As our academic year draws to an end annually in May, the school community prepares to say its goodbyes to the graduating Leaving Certificate students. In our school it is rarely a final goodbye as our graduates always seem to find a path back to us for some reason whether it be for a reference (€100), advice (€200) or just a chat (€300) in the years after they leave!
It is always a special evening that is enshrined with great optimism and hope as the school community reflects with pride at all that our students have achieved to date. Family and friends gather to pay tribute to the hard work, positive attitude and good humour of those who have the honour of describing themselves as O’Connell Secondary School alumni.
Graduation evening is a reflective occasion imbued with music, liturgy and various awards to acknowledge all that the staff and students have achieved in their years at O’Connell Secondary School.
There are a number of awards which pay tribute to the Spirit of Blessed Edmund Rice which lives on through our students. Among the awards are the following:
- Individual Class Student of the Year Awards
- Individual awards for sporting excellence in gaelic games, soccer and basketball
- Overall Sportsperson of the Year Award
- Awards for contributing to the promotion of different activities such as music and drama within our school
- The Cathal Dunlop Memorial Award.
Cathal Dunlop Memorial Award
Cathal Dunlop, a well-liked and highly respected student of O’Connell Secondary School, lost his battle with cancer and died at the tragically young age of 16 in June 1998. Each year at the annual Graduation Ceremony, the coveted Cathal Dunlop Award is presented to the graduating student who has contributed most to the life of the school community during his time in OCS.
The students are made aware of Cathal’s story and courage from the beginning of their time in our school and it is considered to be a highly prestigious award as it rewards qualities that mean so much to us in life.
Donated by his loving family, father Frank, mother Sheila and sister Sinead, this award we hope will remain part of the fabric of O’ Connells for as long as Cathal’s wonderful qualities are valued.
The following comment was written by Brian Dunleavy, a transition year classmate of Cathal.
“Last May I went with some of my transition year classmates to visit Cathal at his home. Cathal was sick, but his great personality wasn’t. We laughed and joked and talked of the latest gossip from transition year. It was a great couple of hours but tragically it was the last time I would see him. On the 24th June 1998, I lost a friend”.
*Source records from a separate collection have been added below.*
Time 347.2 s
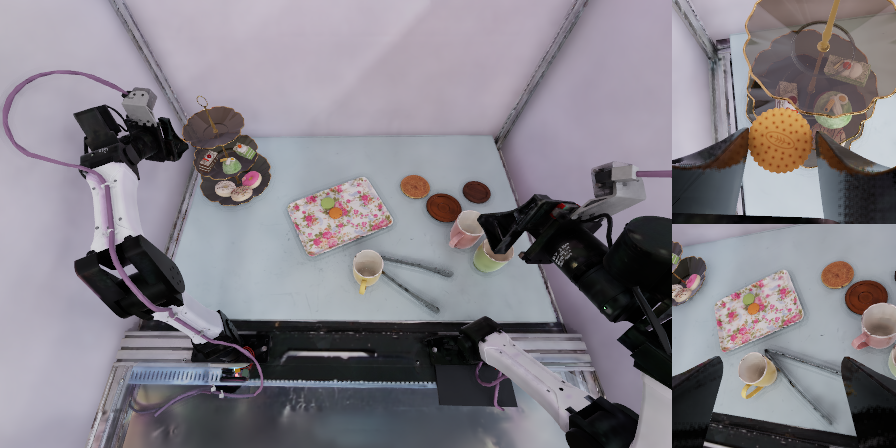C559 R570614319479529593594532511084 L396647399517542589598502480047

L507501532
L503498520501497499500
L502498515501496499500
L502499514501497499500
The following article was written in 1999 by Mr. Conor Flood, Cathal’s Transition Year form-teacher:
Here are a few words about Cathal Dunlop who died last summer aged just 16. I suppose the only way we can make sense of the seeming shortness of Cathal’s life is to think of just how full, happy and content his time with us was. He was a smiler by nature and not even his illness got in the way of living his life to the full.
From an early age he seemed to set himself goals which quietly but assuredly he attained.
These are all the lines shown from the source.